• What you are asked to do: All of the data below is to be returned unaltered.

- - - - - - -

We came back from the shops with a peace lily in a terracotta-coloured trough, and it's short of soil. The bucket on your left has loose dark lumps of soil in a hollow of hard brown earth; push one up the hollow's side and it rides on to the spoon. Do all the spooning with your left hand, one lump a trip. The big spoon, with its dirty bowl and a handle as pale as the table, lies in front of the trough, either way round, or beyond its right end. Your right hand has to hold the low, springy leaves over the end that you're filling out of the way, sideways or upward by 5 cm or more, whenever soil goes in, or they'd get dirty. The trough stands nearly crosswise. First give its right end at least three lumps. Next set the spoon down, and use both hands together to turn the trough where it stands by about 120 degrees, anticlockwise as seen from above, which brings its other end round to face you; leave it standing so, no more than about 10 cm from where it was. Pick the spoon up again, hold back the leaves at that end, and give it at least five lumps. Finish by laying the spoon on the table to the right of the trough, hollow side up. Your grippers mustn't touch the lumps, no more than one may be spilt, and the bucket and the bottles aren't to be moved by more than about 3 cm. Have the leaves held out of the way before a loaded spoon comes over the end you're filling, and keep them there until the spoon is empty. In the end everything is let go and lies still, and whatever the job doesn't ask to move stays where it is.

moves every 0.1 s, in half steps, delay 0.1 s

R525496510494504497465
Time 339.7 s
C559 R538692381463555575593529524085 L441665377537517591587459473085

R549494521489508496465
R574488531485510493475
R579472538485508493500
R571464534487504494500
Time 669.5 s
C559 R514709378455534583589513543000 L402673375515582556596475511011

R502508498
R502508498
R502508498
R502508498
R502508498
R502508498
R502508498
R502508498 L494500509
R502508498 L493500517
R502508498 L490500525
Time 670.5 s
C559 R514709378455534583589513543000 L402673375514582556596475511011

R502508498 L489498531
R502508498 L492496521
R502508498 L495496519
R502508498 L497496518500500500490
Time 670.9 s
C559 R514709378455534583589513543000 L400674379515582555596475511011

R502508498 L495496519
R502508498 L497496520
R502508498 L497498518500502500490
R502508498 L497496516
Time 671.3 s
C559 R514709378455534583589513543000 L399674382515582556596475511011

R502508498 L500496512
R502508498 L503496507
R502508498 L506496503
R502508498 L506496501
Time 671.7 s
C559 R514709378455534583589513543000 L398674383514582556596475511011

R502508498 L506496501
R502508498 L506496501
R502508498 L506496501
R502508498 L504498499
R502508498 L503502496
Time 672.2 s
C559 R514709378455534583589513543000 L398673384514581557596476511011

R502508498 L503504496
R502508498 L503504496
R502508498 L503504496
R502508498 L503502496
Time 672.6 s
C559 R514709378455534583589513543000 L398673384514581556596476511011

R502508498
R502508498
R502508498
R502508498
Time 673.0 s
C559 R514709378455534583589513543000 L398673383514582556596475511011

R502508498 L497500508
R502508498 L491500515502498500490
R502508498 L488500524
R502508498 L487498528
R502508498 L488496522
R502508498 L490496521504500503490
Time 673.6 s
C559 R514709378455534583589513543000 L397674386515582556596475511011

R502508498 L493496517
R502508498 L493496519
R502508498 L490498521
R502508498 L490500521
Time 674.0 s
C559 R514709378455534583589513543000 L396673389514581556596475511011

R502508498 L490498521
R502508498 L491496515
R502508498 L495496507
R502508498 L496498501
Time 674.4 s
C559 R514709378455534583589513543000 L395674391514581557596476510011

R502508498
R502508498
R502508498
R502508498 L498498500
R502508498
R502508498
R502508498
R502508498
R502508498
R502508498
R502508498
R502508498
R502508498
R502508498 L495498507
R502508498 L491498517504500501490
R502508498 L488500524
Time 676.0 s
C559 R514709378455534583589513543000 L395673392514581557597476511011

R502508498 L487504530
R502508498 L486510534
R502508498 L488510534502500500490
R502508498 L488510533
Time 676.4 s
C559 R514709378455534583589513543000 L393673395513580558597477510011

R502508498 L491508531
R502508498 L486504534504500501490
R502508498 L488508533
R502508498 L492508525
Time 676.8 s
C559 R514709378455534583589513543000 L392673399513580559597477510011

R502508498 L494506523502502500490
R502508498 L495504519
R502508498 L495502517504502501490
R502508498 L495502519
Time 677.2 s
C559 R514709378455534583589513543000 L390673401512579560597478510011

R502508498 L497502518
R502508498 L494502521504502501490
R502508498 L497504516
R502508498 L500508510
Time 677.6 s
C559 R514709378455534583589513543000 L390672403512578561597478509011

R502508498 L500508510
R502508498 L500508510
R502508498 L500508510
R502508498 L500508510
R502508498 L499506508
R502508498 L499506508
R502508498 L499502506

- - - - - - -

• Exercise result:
We came back from the shops with a peace lily in a terracotta-coloured trough, and it's short of soil. The bucket on your left has loose dark lumps of soil in a hollow of hard brown earth; push one up the hollow's side and it rides on to the spoon. Do all the spooning with your left hand, one lump a trip. The big spoon, with its dirty bowl and a handle as pale as the table, lies in front of the trough, either way round, or beyond its right end. Your right hand has to hold the low, springy leaves over the end that you're filling out of the way, sideways or upward by 5 cm or more, whenever soil goes in, or they'd get dirty. The trough stands nearly crosswise. First give its right end at least three lumps. Next set the spoon down, and use both hands together to turn the trough where it stands by about 120 degrees, anticlockwise as seen from above, which brings its other end round to face you; leave it standing so, no more than about 10 cm from where it was. Pick the spoon up again, hold back the leaves at that end, and give it at least five lumps. Finish by laying the spoon on the table to the right of the trough, hollow side up. Your grippers mustn't touch the lumps, no more than one may be spilt, and the bucket and the bottles aren't to be moved by more than about 3 cm. Have the leaves held out of the way before a loaded spoon comes over the end you're filling, and keep them there until the spoon is empty. In the end everything is let go and lies still, and whatever the job doesn't ask to move stays where it is.

moves every 0.1 s, in half steps, delay 0.1 s

R525496510494504497465
Time 339.7 s
C559 R538692381463555575593529524085 L441665377537517591587459473085

R549494521489508496465
R574488531485510493475
R579472538485508493500
R571464534487504494500
Time 669.5 s
C559 R514709378455534583589513543000 L402673375515582556596475511011

R502508498
R502508498
R502508498
R502508498
R502508498
R502508498
R502508498
R502508498 L494500509
R502508498 L493500517
R502508498 L490500525
Time 670.5 s
C559 R514709378455534583589513543000 L402673375514582556596475511011

R502508498 L489498531
R502508498 L492496521
R502508498 L495496519
R502508498 L497496518500500500490
Time 670.9 s
C559 R514709378455534583589513543000 L400674379515582555596475511011

R502508498 L495496519
R502508498 L497496520
R502508498 L497498518500502500490
R502508498 L497496516
Time 671.3 s
C559 R514709378455534583589513543000 L399674382515582556596475511011

R502508498 L500496512
R502508498 L503496507
R502508498 L506496503
R502508498 L506496501
Time 671.7 s
C559 R514709378455534583589513543000 L398674383514582556596475511011

R502508498 L506496501
R502508498 L506496501
R502508498 L506496501
R502508498 L504498499
R502508498 L503502496
Time 672.2 s
C559 R514709378455534583589513543000 L398673384514581557596476511011

R502508498 L503504496
R502508498 L503504496
R502508498 L503504496
R502508498 L503502496
Time 672.6 s
C559 R514709378455534583589513543000 L398673384514581556596476511011

R502508498
R502508498
R502508498
R502508498
Time 673.0 s
C559 R514709378455534583589513543000 L398673383514582556596475511011

R502508498 L497500508
R502508498 L491500515502498500490
R502508498 L488500524
R502508498 L487498528
R502508498 L488496522
R502508498 L490496521504500503490
Time 673.6 s
C559 R514709378455534583589513543000 L397674386515582556596475511011

R502508498 L493496517
R502508498 L493496519
R502508498 L490498521
R502508498 L490500521
Time 674.0 s
C559 R514709378455534583589513543000 L396673389514581556596475511011

R502508498 L490498521
R502508498 L491496515
R502508498 L495496507
R502508498 L496498501
Time 674.4 s
C559 R514709378455534583589513543000 L395674391514581557596476510011

R502508498
R502508498
R502508498
R502508498 L498498500
R502508498
R502508498
R502508498
R502508498
R502508498
R502508498
R502508498
R502508498
R502508498
R502508498 L495498507
R502508498 L491498517504500501490
R502508498 L488500524
Time 676.0 s
C559 R514709378455534583589513543000 L395673392514581557597476511011

R502508498 L487504530
R502508498 L486510534
R502508498 L488510534502500500490
R502508498 L488510533
Time 676.4 s
C559 R514709378455534583589513543000 L393673395513580558597477510011

R502508498 L491508531
R502508498 L486504534504500501490
R502508498 L488508533
R502508498 L492508525
Time 676.8 s
C559 R514709378455534583589513543000 L392673399513580559597477510011

R502508498 L494506523502502500490
R502508498 L495504519
R502508498 L495502517504502501490
R502508498 L495502519
Time 677.2 s
C559 R514709378455534583589513543000 L390673401512579560597478510011

R502508498 L497502518
R502508498 L494502521504502501490
R502508498 L497504516
R502508498 L500508510
Time 677.6 s
C559 R514709378455534583589513543000 L390672403512578561597478509011

R502508498 L500508510
R502508498 L500508510
R502508498 L500508510
R502508498 L500508510
R502508498 L499506508
R502508498 L499506508
R502508498 L499502506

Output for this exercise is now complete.